His most recent book, Holistic Health, is subtitled "How to Understand and Use the Revolution in Medicine". His whole philosophy of healing is epitomised in the title of his second chapter: "The Mechanic and the Gardener." If something is wrong with a motorcar it is the mechanic's job to find out what it is and correct it, usually by some physical operation on the car. Occasionally he needs to change the car's environment by telling the driver to supply more oil or when to push in the choke. But if a plant seems unhealthy the gardener's first approach should be to consider the environment - food, water, light -and only rarely will he resort to pruning a sickly plant. LeShan believes that humans should be treated in the same way. The doctor should certainly do his best to diagnose what is wrong and he should put right any obvious faults such as misplaced bones ordeficiencies in the diet; but he should be very reluctant to interfere directly when the fault has been caused by the body's own misfunctioning - whether in allowing cells to reproduce excessively as in cancer or in not producing sufficient antibodies to combat an invasion by a foreign organism.

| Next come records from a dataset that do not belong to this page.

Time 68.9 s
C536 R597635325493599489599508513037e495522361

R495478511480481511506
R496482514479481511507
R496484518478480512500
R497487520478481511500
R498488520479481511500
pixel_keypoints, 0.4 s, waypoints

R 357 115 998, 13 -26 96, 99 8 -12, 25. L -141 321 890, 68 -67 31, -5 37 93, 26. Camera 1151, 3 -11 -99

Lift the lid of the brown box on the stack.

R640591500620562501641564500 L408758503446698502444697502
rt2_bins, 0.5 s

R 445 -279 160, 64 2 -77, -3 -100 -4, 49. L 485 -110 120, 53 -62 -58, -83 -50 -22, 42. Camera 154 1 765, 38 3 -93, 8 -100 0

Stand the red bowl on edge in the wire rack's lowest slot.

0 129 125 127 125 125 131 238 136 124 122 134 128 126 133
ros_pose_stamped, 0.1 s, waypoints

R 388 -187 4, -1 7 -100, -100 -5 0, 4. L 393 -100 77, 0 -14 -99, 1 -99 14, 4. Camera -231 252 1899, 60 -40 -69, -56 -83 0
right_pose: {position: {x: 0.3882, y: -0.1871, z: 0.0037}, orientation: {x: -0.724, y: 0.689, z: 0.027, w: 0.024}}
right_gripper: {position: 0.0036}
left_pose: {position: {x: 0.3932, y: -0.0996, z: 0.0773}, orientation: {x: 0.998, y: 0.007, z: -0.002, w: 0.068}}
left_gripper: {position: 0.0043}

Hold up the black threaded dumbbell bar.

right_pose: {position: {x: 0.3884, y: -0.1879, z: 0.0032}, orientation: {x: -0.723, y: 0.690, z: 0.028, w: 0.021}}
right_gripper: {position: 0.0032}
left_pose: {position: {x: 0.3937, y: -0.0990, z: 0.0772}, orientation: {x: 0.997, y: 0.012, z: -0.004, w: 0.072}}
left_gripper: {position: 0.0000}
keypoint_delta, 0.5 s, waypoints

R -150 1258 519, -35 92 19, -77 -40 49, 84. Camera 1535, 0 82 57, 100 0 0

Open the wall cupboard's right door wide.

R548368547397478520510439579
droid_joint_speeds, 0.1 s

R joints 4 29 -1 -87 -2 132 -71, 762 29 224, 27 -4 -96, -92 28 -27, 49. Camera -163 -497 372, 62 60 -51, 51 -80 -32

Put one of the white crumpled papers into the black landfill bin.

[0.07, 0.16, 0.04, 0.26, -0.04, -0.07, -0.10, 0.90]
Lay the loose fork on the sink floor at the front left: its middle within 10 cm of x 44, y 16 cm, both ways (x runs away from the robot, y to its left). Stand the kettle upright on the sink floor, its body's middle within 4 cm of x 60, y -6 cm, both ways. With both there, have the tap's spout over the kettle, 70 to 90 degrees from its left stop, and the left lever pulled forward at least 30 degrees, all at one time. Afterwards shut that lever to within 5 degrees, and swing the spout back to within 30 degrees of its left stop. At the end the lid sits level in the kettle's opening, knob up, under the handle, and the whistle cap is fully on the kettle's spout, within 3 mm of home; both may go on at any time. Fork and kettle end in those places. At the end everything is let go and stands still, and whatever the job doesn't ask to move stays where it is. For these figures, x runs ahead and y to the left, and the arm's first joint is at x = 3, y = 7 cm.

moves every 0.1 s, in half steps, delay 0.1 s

I believe these books are important to the medical profession and its patients because they point to the new direction that medicine is beginning, oh so hesitantly, to take. But they should be of even greater interest to those readers who are searching for a fuller understanding of God's purpose. Neither author makes more than a passing reference to God or to Christ but both are convinced that there is no need to go back to biblical times to hear of miracles; they are happening all around us and, with a little application, we should be able to work them for ourselves.